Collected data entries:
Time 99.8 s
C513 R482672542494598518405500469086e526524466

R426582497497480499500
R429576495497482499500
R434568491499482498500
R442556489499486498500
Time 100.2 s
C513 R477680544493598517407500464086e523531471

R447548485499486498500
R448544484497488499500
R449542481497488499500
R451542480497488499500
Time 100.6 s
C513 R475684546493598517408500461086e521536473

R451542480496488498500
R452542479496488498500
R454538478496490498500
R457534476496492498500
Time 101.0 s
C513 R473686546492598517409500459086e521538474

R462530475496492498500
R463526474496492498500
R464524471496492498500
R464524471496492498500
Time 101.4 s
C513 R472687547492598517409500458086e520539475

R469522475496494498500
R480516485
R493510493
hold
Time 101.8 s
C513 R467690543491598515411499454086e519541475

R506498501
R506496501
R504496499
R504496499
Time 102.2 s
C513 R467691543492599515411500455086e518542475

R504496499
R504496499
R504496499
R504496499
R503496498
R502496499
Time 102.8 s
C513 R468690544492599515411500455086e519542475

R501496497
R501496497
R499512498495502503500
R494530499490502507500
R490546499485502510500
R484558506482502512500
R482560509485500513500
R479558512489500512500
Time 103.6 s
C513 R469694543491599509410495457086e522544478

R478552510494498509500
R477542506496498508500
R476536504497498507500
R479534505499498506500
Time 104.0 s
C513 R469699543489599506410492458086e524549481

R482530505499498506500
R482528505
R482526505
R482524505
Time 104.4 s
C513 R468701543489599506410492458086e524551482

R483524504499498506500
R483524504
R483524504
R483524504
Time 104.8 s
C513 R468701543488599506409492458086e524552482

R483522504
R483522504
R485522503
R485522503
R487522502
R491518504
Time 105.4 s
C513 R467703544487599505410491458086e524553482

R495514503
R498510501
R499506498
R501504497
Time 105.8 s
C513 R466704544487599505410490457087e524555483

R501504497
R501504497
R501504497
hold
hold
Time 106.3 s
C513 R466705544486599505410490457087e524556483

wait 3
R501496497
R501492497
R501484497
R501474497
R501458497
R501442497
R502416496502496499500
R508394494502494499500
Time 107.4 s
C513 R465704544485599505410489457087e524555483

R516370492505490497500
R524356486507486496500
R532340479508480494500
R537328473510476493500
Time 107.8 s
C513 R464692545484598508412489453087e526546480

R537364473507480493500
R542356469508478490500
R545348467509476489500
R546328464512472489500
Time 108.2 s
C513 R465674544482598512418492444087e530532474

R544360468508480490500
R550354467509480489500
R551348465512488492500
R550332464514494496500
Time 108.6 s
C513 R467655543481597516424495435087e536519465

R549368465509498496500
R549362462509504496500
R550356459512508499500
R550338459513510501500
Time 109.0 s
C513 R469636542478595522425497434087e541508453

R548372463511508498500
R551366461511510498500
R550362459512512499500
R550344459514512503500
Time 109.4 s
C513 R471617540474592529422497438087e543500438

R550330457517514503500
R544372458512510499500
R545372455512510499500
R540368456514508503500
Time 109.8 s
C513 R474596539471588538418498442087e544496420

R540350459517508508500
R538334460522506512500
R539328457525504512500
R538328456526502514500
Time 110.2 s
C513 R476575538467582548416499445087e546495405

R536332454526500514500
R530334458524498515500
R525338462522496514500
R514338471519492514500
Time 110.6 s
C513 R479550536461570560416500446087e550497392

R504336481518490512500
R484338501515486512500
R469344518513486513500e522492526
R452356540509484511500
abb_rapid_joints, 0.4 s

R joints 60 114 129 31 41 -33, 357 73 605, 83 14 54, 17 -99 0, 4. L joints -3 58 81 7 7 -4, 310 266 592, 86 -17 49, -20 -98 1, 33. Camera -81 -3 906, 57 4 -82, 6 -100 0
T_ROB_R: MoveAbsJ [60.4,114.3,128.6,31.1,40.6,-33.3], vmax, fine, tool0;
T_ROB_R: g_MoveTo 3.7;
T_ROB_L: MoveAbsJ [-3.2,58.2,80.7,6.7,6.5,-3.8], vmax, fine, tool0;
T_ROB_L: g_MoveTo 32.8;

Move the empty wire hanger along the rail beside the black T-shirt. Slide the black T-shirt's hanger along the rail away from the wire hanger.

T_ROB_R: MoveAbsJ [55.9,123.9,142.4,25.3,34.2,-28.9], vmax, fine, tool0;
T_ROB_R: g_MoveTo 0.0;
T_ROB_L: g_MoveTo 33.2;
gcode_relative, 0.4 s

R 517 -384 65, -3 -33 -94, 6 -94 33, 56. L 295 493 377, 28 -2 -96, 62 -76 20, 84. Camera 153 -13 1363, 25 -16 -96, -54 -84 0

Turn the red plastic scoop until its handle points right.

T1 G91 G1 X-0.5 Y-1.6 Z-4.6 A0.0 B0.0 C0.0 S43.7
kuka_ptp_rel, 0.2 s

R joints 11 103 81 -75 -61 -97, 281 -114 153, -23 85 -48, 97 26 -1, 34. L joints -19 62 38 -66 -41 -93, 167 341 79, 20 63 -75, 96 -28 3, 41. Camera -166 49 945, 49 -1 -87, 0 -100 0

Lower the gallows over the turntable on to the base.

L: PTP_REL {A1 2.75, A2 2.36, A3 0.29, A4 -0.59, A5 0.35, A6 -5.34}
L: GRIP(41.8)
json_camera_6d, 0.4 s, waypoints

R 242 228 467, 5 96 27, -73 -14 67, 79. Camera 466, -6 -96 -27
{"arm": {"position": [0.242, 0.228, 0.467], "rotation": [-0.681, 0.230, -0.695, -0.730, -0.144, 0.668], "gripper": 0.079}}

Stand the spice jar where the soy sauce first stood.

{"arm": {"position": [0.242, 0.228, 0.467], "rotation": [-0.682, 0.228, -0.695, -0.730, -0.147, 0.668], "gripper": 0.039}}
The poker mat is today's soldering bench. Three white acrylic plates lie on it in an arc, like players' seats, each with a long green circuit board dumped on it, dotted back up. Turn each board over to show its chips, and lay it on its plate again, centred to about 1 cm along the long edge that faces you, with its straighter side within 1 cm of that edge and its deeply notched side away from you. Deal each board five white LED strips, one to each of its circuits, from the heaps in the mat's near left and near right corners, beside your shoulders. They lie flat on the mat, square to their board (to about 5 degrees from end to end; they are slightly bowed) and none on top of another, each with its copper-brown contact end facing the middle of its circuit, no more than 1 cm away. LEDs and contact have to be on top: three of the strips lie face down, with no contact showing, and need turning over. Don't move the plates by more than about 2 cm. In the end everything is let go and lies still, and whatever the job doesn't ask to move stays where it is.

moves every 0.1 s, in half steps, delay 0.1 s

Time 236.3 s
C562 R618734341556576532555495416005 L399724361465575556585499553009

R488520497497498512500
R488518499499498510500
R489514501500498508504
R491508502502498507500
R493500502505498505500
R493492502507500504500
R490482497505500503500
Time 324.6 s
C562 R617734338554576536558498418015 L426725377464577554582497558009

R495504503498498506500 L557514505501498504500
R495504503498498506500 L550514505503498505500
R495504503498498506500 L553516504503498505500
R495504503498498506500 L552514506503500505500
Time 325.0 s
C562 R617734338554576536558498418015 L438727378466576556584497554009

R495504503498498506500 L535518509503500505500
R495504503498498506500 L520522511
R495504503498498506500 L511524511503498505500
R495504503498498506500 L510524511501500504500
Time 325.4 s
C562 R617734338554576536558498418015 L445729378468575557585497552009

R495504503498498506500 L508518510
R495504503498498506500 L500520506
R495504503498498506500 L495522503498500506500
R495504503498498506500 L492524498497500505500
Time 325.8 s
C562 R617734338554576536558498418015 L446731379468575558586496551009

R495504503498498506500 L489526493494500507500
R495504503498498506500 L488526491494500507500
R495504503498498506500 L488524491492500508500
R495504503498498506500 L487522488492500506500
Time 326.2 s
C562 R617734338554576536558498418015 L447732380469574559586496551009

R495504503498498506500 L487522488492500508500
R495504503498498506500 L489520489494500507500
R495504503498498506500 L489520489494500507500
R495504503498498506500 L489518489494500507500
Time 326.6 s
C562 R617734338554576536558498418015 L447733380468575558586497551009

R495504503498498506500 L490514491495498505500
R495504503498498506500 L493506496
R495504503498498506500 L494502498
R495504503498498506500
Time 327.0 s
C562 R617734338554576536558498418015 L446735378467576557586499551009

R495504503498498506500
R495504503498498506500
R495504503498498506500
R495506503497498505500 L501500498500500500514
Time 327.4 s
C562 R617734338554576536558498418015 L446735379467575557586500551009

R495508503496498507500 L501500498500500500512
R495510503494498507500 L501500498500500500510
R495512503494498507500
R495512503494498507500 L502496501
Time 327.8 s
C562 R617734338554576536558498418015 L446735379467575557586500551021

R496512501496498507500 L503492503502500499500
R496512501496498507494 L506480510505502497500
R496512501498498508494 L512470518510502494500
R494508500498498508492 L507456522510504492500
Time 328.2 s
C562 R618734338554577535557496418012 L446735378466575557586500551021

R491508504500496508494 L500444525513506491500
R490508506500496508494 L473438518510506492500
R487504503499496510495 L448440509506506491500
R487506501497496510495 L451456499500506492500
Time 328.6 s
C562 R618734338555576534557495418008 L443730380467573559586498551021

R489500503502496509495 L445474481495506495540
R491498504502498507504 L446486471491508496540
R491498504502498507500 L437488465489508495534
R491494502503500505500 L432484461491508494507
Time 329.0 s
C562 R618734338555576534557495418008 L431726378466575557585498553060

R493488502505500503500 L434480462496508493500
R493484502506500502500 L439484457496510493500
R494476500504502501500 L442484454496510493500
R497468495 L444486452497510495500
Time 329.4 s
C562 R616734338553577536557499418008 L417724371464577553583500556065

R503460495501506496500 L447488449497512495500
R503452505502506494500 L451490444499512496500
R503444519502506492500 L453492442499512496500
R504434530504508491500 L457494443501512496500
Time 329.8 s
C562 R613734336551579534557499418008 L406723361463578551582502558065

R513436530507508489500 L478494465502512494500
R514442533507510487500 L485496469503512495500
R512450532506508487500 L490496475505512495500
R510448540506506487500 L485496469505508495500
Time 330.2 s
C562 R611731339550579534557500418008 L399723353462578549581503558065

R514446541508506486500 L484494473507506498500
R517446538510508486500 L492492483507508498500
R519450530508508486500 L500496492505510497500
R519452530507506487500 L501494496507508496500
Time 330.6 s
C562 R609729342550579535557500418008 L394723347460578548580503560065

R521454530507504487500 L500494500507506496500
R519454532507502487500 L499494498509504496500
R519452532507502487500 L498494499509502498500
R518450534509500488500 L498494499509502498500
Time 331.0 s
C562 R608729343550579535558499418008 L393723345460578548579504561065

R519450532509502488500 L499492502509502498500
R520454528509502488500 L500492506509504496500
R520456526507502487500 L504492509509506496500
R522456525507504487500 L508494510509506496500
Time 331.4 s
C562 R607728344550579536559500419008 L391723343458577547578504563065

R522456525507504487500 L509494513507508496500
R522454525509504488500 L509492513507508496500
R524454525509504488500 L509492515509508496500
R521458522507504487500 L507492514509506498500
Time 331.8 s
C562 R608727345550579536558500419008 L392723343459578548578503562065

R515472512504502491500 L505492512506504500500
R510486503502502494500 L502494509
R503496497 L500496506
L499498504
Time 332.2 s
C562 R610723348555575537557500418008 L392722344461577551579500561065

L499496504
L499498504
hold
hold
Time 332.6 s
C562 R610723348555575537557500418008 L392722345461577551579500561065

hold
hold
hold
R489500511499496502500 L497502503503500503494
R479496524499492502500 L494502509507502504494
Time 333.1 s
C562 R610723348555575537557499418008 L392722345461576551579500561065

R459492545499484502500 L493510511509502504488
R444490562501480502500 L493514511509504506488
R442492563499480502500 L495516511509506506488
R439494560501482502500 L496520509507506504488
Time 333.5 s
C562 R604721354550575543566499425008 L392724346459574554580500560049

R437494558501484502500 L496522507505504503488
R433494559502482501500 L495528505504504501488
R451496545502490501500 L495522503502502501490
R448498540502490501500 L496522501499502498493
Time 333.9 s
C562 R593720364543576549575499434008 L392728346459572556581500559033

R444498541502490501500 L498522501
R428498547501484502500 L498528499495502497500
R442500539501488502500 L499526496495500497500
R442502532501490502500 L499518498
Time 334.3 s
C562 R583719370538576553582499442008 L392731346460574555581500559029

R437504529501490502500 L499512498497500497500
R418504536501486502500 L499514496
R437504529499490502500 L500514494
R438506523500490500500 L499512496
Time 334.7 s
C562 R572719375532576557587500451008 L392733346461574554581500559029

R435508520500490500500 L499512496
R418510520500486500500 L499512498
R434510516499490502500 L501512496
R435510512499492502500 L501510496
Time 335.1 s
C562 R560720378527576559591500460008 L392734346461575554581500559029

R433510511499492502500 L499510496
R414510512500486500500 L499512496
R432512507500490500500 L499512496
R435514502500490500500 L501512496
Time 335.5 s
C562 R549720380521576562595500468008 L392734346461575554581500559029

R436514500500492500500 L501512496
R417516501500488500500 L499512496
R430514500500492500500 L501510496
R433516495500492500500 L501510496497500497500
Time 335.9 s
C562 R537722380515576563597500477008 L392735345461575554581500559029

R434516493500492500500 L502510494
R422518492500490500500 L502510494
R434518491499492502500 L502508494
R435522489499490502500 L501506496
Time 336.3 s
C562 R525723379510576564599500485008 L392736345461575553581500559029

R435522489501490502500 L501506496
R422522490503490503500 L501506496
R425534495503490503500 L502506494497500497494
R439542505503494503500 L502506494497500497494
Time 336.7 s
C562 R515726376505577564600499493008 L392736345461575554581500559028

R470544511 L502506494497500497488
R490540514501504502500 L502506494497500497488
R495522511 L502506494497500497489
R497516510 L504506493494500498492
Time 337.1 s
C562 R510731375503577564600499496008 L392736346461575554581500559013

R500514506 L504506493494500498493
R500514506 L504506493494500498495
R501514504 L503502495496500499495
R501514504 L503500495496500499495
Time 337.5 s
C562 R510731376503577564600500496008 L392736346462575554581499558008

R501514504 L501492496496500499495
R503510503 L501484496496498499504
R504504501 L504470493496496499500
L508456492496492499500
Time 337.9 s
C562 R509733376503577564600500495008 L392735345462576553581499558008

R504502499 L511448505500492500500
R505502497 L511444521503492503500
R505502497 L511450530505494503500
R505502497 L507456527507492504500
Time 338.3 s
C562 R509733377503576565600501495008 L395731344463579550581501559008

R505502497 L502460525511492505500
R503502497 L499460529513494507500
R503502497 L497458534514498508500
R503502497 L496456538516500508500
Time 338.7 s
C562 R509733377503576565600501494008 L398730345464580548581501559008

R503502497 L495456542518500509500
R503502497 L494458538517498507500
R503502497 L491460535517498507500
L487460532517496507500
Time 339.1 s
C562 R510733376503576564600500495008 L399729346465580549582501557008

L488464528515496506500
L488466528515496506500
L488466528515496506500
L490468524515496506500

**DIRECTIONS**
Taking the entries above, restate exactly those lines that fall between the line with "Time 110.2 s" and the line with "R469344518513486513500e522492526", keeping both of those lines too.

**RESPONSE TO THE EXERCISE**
Time 110.2 s
C513 R476575538467582548416499445087e546495405

R536332454526500514500
R530334458524498515500
R525338462522496514500
R514338471519492514500
Time 110.6 s
C513 R479550536461570560416500446087e550497392

R504336481518490512500
R484338501515486512500
R469344518513486513500e522492526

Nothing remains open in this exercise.